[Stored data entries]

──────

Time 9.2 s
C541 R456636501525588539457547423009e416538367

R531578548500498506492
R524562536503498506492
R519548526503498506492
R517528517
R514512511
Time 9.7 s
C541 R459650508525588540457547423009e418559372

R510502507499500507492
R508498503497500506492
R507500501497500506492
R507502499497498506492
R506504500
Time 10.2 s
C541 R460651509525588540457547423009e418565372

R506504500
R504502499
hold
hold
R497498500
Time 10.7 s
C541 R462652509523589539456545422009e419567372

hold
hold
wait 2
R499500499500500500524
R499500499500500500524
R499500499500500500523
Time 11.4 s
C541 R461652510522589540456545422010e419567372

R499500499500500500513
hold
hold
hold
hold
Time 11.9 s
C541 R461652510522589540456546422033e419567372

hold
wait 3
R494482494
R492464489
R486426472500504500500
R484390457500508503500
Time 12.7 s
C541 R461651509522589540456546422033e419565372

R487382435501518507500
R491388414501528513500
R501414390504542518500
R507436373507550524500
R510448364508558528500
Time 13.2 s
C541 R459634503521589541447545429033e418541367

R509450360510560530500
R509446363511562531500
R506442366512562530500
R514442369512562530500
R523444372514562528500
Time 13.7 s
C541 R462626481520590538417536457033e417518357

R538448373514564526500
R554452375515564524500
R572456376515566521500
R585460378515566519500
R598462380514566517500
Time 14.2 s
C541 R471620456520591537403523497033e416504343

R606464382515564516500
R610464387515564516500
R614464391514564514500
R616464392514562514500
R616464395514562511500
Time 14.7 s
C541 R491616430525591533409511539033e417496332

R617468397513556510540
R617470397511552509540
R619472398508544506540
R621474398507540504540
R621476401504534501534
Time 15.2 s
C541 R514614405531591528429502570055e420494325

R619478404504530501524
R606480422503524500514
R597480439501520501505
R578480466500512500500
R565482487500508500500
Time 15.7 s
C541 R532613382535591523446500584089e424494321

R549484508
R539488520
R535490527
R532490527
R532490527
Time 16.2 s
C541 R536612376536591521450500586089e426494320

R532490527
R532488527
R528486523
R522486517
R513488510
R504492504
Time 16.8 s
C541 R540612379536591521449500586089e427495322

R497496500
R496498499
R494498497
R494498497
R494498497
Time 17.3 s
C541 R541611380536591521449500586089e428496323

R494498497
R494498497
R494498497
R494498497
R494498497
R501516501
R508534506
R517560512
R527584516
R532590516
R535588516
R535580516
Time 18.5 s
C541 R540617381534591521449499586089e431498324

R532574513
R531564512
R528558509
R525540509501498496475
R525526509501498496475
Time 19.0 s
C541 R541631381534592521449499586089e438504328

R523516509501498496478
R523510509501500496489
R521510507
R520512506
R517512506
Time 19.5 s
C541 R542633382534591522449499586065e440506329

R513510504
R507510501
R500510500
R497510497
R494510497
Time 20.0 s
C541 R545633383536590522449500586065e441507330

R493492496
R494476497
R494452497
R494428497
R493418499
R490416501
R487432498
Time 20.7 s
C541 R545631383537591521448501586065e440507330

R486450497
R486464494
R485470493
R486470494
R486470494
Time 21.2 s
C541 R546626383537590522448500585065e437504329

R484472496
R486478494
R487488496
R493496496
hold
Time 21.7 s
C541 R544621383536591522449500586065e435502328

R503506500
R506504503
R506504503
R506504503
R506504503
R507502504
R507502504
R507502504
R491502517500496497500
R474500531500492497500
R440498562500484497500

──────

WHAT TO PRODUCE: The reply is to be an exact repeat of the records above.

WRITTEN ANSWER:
Time 9.2 s
C541 R456636501525588539457547423009e416538367

R531578548500498506492
R524562536503498506492
R519548526503498506492
R517528517
R514512511
Time 9.7 s
C541 R459650508525588540457547423009e418559372

R510502507499500507492
R508498503497500506492
R507500501497500506492
R507502499497498506492
R506504500
Time 10.2 s
C541 R460651509525588540457547423009e418565372

R506504500
R504502499
hold
hold
R497498500
Time 10.7 s
C541 R462652509523589539456545422009e419567372

hold
hold
wait 2
R499500499500500500524
R499500499500500500524
R499500499500500500523
Time 11.4 s
C541 R461652510522589540456545422010e419567372

R499500499500500500513
hold
hold
hold
hold
Time 11.9 s
C541 R461652510522589540456546422033e419567372

hold
wait 3
R494482494
R492464489
R486426472500504500500
R484390457500508503500
Time 12.7 s
C541 R461651509522589540456546422033e419565372

R487382435501518507500
R491388414501528513500
R501414390504542518500
R507436373507550524500
R510448364508558528500
Time 13.2 s
C541 R459634503521589541447545429033e418541367

R509450360510560530500
R509446363511562531500
R506442366512562530500
R514442369512562530500
R523444372514562528500
Time 13.7 s
C541 R462626481520590538417536457033e417518357

R538448373514564526500
R554452375515564524500
R572456376515566521500
R585460378515566519500
R598462380514566517500
Time 14.2 s
C541 R471620456520591537403523497033e416504343

R606464382515564516500
R610464387515564516500
R614464391514564514500
R616464392514562514500
R616464395514562511500
Time 14.7 s
C541 R491616430525591533409511539033e417496332

R617468397513556510540
R617470397511552509540
R619472398508544506540
R621474398507540504540
R621476401504534501534
Time 15.2 s
C541 R514614405531591528429502570055e420494325

R619478404504530501524
R606480422503524500514
R597480439501520501505
R578480466500512500500
R565482487500508500500
Time 15.7 s
C541 R532613382535591523446500584089e424494321

R549484508
R539488520
R535490527
R532490527
R532490527
Time 16.2 s
C541 R536612376536591521450500586089e426494320

R532490527
R532488527
R528486523
R522486517
R513488510
R504492504
Time 16.8 s
C541 R540612379536591521449500586089e427495322

R497496500
R496498499
R494498497
R494498497
R494498497
Time 17.3 s
C541 R541611380536591521449500586089e428496323

R494498497
R494498497
R494498497
R494498497
R494498497
R501516501
R508534506
R517560512
R527584516
R532590516
R535588516
R535580516
Time 18.5 s
C541 R540617381534591521449499586089e431498324

R532574513
R531564512
R528558509
R525540509501498496475
R525526509501498496475
Time 19.0 s
C541 R541631381534592521449499586089e438504328

R523516509501498496478
R523510509501500496489
R521510507
R520512506
R517512506
Time 19.5 s
C541 R542633382534591522449499586065e440506329

R513510504
R507510501
R500510500
R497510497
R494510497
Time 20.0 s
C541 R545633383536590522449500586065e441507330

R493492496
R494476497
R494452497
R494428497
R493418499
R490416501
R487432498
Time 20.7 s
C541 R545631383537591521448501586065e440507330

R486450497
R486464494
R485470493
R486470494
R486470494
Time 21.2 s
C541 R546626383537590522448500585065e437504329

R484472496
R486478494
R487488496
R493496496
hold
Time 21.7 s
C541 R544621383536591522449500586065e435502328

R503506500
R506504503
R506504503
R506504503
R506504503
R507502504
R507502504
R507502504
R491502517500496497500
R474500531500492497500
R440498562500484497500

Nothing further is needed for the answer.